La loi du 28 janvier 2003 est très claire, mais pas toujours respectée. D’autant que certains employeurs ne sont pas soumis à la législation belge du travail (par ex. institutions internationales comme la Commission Européenne). Pensez à vos droits et restez attentif à toute demande de prélèvement de sang dans le cadre de votre travail.

Un employeur peut-il invoquer ma maladie pour me refuser un emploi ou pour me licencier?

La loi anti discrimination du 10 mai 2007 répond à cette question. Dans le cas du HIV, la réponse sera différente selon qu’il s’agit d’une personne séropositive ou d’une personne malade du sida.
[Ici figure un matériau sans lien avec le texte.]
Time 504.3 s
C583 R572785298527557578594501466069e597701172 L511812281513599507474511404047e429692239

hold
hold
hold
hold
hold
Premier cas : il s’agit d’une personne séropositive

Un employeur qui refuse d’engager ou qui licencie un travailleur en raison de sa séropositivité traite cette personne de manière moins favorable qu’une autre personne en raison de son état de santé futur. Ce type de différence de traitement ne peut être admis que si l’employeur dispose d’une justification objective et raisonnable.
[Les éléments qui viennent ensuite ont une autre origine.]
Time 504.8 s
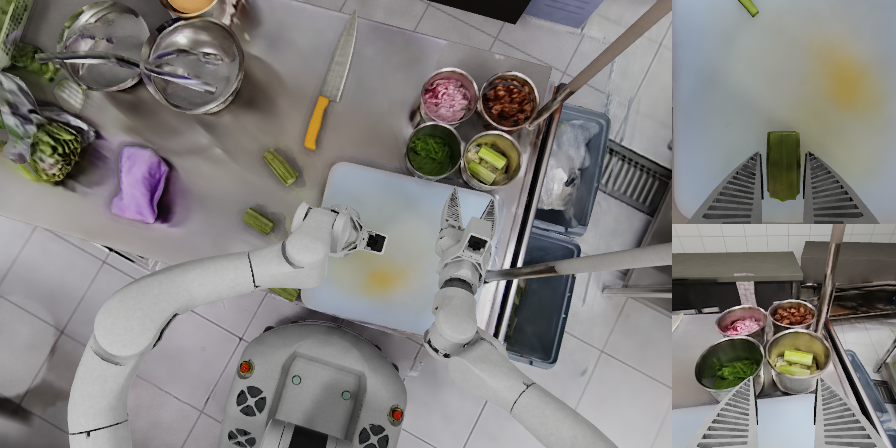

En revanche, l’argument qui consiste à mettre en avant la « protection du travailleur atteint du VIH » lui-même pour lui refuser l’accès à un emploi ne peut être considéré comme une justification objective et raisonnable à la différence de traitement pratiquée.

Deuxième cas : il s’agit d’une personne malade du sida

Un employeur qui refuse d’engager ou qui licencie un travailleur malade du sida traite cette personne de manière moins favorable qu’une autre personne en raison de son handicap. Au sens de la loi, la notion de handicap doit être interprétée très largement : on ne se limitera pas aux personnes affectées d’une déficience au plan moteur ou sensoriel, mais on prendra en compte également les personnes affectées d’une maladie ou d’une infirmité pouvant modifier leur capacité professionnelle (incluant les maladies chroniques, comme le sida). L’employeur ne pourra justifier le refus d’embauche ou le licenciement d’un travailleur malade du sida que si le fait de ne pas être malade du sida est indispensable pour pouvoir faire le travail requis. Si le candidat est physiquement apte à l’emploi et possède les qualifications requises, sa maladie ne peut en aucun cas constituer un obstacle à son engagement pour cette fonction.
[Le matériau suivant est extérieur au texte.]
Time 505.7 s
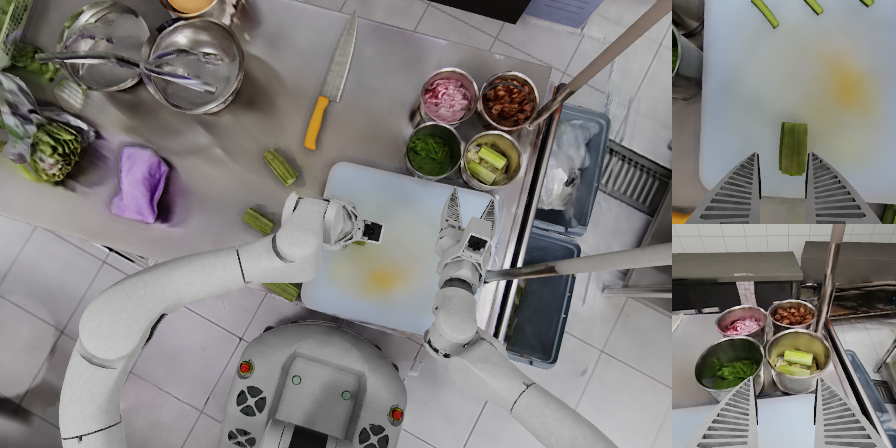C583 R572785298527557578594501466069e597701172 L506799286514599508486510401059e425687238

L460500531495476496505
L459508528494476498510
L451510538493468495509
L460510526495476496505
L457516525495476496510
De la même manière, si le travailleur est déjà en fonction au moment où il tombe malade, il ne peut être licencié sur cette base. Si l’employeur a des doutes sur l’aptitude à l’emploi de son travailleur, c’est-à-dire, sur sa capacité physique à accomplir les fonctions afférentes au poste de travail en question, il reviendra alors au médecin du travail de l’examiner et, le cas échéant, de délivrer un certificat d’inaptitude partielle ou totale pour la fonction exercée.

En outre, pour les travailleurs et les candidats travailleurs avec un handicap, l’employeur est tenu de prévoir des aménagements raisonnables. L’employeur va devoir remplir cette obligation aussi bien pour les personnes avec un handicap au moment de l’embauche que pour celles qui deviennent handicapées en cours de carrière (par exemple, suite à une maladie qui affecterait leurs capacités).

Pour évaluer le caractère raisonnable de l’aménagement, on réfléchira au cas par cas, en fonction notamment de la capacité financière de l’employeur, du coût financier de l’aménagement et de ses effets directs et indirects pour un plus grand groupe de travailleurs ou pour des visiteurs externes.